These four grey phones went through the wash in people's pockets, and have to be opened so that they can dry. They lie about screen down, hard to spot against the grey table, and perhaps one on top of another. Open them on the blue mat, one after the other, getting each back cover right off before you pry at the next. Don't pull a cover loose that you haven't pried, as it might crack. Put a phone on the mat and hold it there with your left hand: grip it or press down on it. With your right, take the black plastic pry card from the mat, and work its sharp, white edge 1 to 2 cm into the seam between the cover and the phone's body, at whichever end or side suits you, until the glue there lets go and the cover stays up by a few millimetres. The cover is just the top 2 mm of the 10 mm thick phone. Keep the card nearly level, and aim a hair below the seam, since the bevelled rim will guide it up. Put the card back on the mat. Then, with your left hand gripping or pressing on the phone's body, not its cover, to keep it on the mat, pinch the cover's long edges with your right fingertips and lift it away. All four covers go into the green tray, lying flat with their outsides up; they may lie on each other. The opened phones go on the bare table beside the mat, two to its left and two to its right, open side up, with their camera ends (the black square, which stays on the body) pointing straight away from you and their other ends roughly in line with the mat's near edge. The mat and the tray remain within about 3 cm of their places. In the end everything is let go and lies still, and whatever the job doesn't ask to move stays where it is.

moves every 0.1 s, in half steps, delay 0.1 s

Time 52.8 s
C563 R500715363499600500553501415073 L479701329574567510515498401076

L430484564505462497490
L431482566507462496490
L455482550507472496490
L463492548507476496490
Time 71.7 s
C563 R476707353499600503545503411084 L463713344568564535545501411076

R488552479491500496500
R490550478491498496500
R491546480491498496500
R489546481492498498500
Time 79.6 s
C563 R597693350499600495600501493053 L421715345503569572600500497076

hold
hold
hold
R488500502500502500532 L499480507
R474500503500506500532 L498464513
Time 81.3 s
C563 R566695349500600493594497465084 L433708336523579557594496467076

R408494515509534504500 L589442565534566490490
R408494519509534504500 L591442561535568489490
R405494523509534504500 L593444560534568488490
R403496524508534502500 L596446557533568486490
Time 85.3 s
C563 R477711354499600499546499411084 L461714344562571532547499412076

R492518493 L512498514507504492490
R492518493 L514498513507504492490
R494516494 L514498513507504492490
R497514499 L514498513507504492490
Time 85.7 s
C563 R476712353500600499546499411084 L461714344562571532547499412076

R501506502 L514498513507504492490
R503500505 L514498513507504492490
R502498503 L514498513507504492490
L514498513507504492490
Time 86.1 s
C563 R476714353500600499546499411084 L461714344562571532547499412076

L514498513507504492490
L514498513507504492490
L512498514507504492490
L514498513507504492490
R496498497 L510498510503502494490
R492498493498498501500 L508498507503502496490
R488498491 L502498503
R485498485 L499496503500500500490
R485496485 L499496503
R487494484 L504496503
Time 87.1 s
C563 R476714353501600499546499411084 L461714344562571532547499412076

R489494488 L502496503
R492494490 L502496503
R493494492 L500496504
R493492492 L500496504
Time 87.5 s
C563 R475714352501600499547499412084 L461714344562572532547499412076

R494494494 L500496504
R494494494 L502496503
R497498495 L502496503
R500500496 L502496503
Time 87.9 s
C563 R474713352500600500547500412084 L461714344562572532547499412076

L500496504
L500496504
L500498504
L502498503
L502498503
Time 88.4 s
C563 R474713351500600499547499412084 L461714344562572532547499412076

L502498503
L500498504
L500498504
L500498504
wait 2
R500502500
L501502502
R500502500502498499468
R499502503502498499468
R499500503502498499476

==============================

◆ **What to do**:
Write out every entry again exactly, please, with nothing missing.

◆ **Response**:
These four grey phones went through the wash in people's pockets, and have to be opened so that they can dry. They lie about screen down, hard to spot against the grey table, and perhaps one on top of another. Open them on the blue mat, one after the other, getting each back cover right off before you pry at the next. Don't pull a cover loose that you haven't pried, as it might crack. Put a phone on the mat and hold it there with your left hand: grip it or press down on it. With your right, take the black plastic pry card from the mat, and work its sharp, white edge 1 to 2 cm into the seam between the cover and the phone's body, at whichever end or side suits you, until the glue there lets go and the cover stays up by a few millimetres. The cover is just the top 2 mm of the 10 mm thick phone. Keep the card nearly level, and aim a hair below the seam, since the bevelled rim will guide it up. Put the card back on the mat. Then, with your left hand gripping or pressing on the phone's body, not its cover, to keep it on the mat, pinch the cover's long edges with your right fingertips and lift it away. All four covers go into the green tray, lying flat with their outsides up; they may lie on each other. The opened phones go on the bare table beside the mat, two to its left and two to its right, open side up, with their camera ends (the black square, which stays on the body) pointing straight away from you and their other ends roughly in line with the mat's near edge. The mat and the tray remain within about 3 cm of their places. In the end everything is let go and lies still, and whatever the job doesn't ask to move stays where it is.

moves every 0.1 s, in half steps, delay 0.1 s

Time 52.8 s
C563 R500715363499600500553501415073 L479701329574567510515498401076

L430484564505462497490
L431482566507462496490
L455482550507472496490
L463492548507476496490
Time 71.7 s
C563 R476707353499600503545503411084 L463713344568564535545501411076

R488552479491500496500
R490550478491498496500
R491546480491498496500
R489546481492498498500
Time 79.6 s
C563 R597693350499600495600501493053 L421715345503569572600500497076

hold
hold
hold
R488500502500502500532 L499480507
R474500503500506500532 L498464513
Time 81.3 s
C563 R566695349500600493594497465084 L433708336523579557594496467076

R408494515509534504500 L589442565534566490490
R408494519509534504500 L591442561535568489490
R405494523509534504500 L593444560534568488490
R403496524508534502500 L596446557533568486490
Time 85.3 s
C563 R477711354499600499546499411084 L461714344562571532547499412076

R492518493 L512498514507504492490
R492518493 L514498513507504492490
R494516494 L514498513507504492490
R497514499 L514498513507504492490
Time 85.7 s
C563 R476712353500600499546499411084 L461714344562571532547499412076

R501506502 L514498513507504492490
R503500505 L514498513507504492490
R502498503 L514498513507504492490
L514498513507504492490
Time 86.1 s
C563 R476714353500600499546499411084 L461714344562571532547499412076

L514498513507504492490
L514498513507504492490
L512498514507504492490
L514498513507504492490
R496498497 L510498510503502494490
R492498493498498501500 L508498507503502496490
R488498491 L502498503
R485498485 L499496503500500500490
R485496485 L499496503
R487494484 L504496503
Time 87.1 s
C563 R476714353501600499546499411084 L461714344562571532547499412076

R489494488 L502496503
R492494490 L502496503
R493494492 L500496504
R493492492 L500496504
Time 87.5 s
C563 R475714352501600499547499412084 L461714344562572532547499412076

R494494494 L500496504
R494494494 L502496503
R497498495 L502496503
R500500496 L502496503
Time 87.9 s
C563 R474713352500600500547500412084 L461714344562572532547499412076

L500496504
L500496504
L500498504
L502498503
L502498503
Time 88.4 s
C563 R474713351500600499547499412084 L461714344562572532547499412076

L502498503
L500498504
L500498504
L500498504
wait 2
R500502500
L501502502
R500502500502498499468
R499502503502498499468
R499500503502498499476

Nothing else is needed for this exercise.